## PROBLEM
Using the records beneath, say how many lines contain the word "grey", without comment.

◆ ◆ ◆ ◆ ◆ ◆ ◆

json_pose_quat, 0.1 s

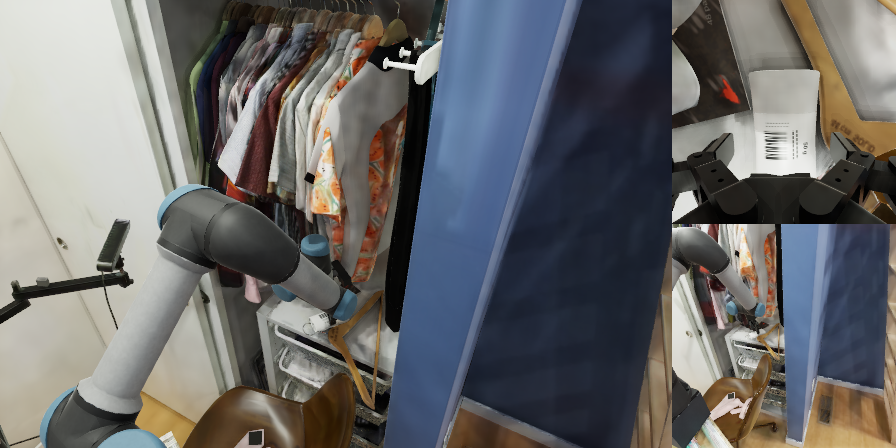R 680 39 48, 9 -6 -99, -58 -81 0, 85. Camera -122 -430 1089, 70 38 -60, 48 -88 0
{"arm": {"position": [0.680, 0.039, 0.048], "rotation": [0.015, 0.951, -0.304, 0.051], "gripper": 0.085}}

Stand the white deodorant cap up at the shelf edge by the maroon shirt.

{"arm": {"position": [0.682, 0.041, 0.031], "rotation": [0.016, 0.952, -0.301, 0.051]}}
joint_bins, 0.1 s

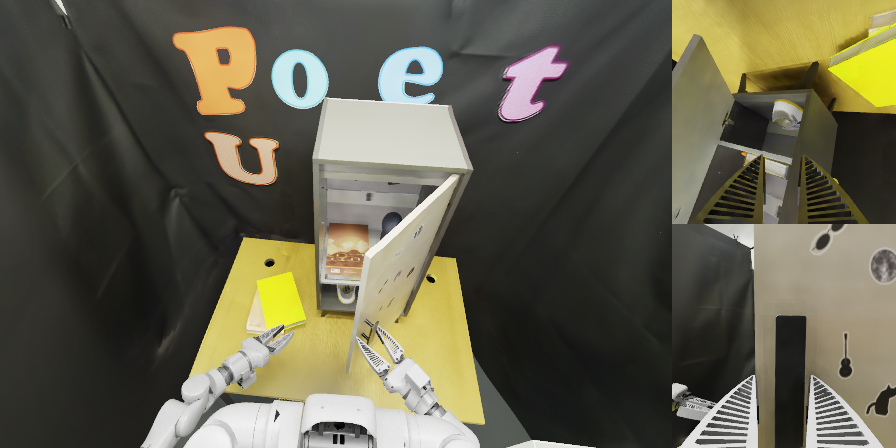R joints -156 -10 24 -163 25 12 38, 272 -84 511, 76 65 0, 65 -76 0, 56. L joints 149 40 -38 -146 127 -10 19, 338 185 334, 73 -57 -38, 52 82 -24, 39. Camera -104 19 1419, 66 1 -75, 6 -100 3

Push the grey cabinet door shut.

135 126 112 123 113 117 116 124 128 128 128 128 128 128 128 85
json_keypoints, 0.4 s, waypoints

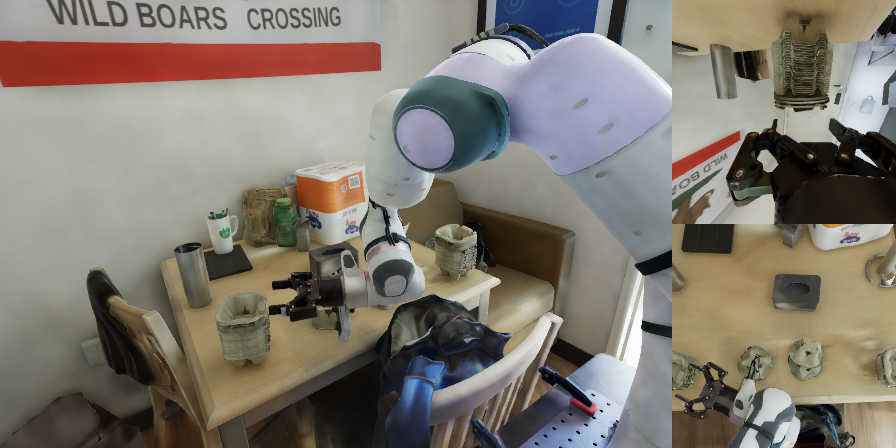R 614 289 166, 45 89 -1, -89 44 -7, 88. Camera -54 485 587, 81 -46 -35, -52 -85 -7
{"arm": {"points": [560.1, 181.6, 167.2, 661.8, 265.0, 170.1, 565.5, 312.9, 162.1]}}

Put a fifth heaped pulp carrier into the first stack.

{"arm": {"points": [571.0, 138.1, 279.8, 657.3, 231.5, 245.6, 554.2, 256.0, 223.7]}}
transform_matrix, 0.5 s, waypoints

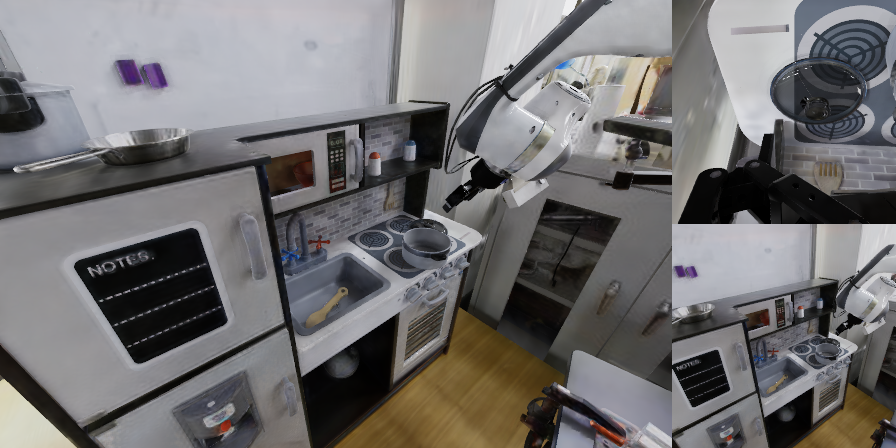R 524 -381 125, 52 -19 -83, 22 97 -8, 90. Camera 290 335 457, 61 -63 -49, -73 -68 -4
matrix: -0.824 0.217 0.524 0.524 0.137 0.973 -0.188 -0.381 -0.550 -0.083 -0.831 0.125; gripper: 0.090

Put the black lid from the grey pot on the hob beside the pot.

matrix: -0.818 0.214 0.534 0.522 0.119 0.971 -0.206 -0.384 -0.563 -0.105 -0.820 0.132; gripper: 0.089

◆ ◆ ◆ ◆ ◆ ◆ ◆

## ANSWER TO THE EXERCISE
2